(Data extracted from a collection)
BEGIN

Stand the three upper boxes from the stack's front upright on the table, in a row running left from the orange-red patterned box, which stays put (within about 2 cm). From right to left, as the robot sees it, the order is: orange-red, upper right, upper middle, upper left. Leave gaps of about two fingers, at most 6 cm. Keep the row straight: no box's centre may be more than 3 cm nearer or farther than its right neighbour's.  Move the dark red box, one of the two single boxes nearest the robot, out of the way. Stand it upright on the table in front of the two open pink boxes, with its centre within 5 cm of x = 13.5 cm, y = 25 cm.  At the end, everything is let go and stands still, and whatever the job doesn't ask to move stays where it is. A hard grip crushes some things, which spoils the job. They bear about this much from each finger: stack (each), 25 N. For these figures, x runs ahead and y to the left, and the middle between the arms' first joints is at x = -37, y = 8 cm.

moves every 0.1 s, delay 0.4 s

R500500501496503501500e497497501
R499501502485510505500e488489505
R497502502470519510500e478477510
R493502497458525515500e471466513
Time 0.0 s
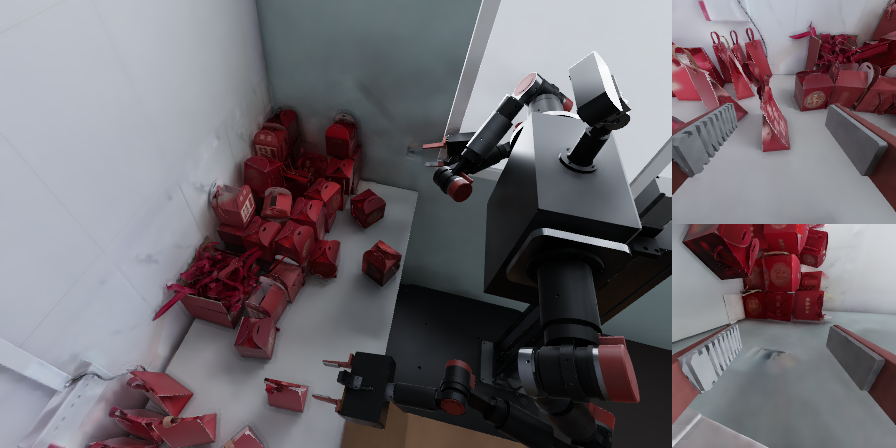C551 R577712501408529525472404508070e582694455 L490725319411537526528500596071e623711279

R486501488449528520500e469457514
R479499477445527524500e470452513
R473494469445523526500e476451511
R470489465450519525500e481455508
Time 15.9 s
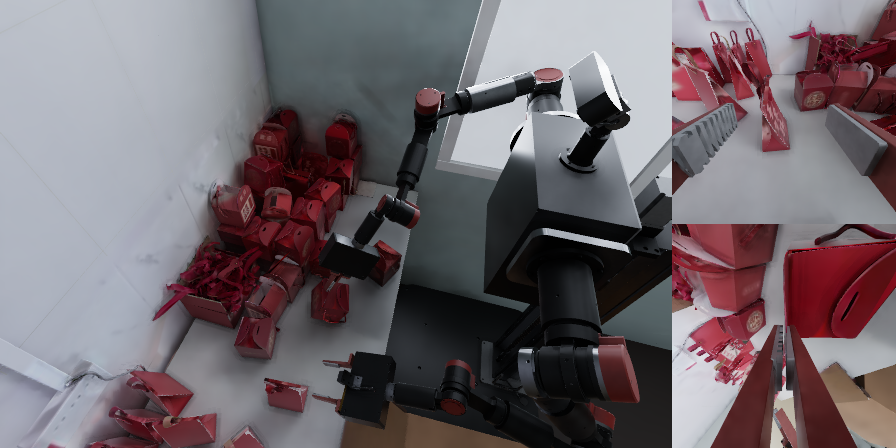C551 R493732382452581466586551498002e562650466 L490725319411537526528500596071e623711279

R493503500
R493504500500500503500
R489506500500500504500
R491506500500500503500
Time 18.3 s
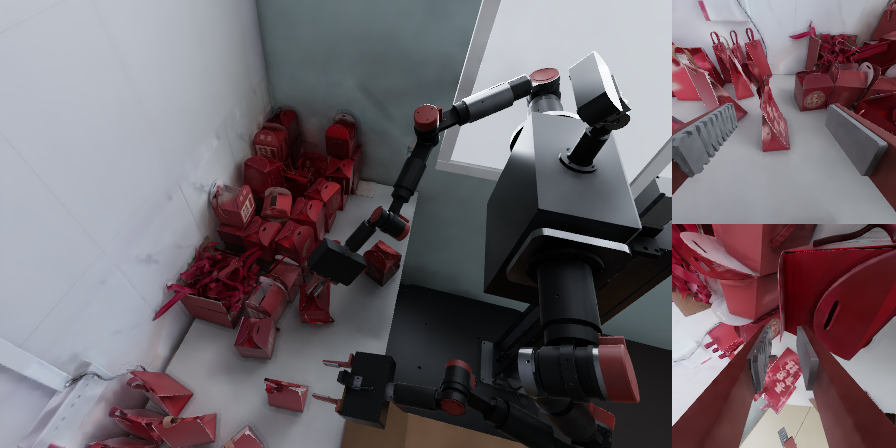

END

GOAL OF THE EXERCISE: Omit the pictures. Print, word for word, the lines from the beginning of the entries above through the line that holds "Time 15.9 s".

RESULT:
Stand the three upper boxes from the stack's front upright on the table, in a row running left from the orange-red patterned box, which stays put (within about 2 cm). From right to left, as the robot sees it, the order is: orange-red, upper right, upper middle, upper left. Leave gaps of about two fingers, at most 6 cm. Keep the row straight: no box's centre may be more than 3 cm nearer or farther than its right neighbour's.  Move the dark red box, one of the two single boxes nearest the robot, out of the way. Stand it upright on the table in front of the two open pink boxes, with its centre within 5 cm of x = 13.5 cm, y = 25 cm.  At the end, everything is let go and stands still, and whatever the job doesn't ask to move stays where it is. A hard grip crushes some things, which spoils the job. They bear about this much from each finger: stack (each), 25 N. For these figures, x runs ahead and y to the left, and the middle between the arms' first joints is at x = -37, y = 8 cm.

moves every 0.1 s, delay 0.4 s

R500500501496503501500e497497501
R499501502485510505500e488489505
R497502502470519510500e478477510
R493502497458525515500e471466513
Time 0.0 s
C551 R577712501408529525472404508070e582694455 L490725319411537526528500596071e623711279

R486501488449528520500e469457514
R479499477445527524500e470452513
R473494469445523526500e476451511
R470489465450519525500e481455508
Time 15.9 s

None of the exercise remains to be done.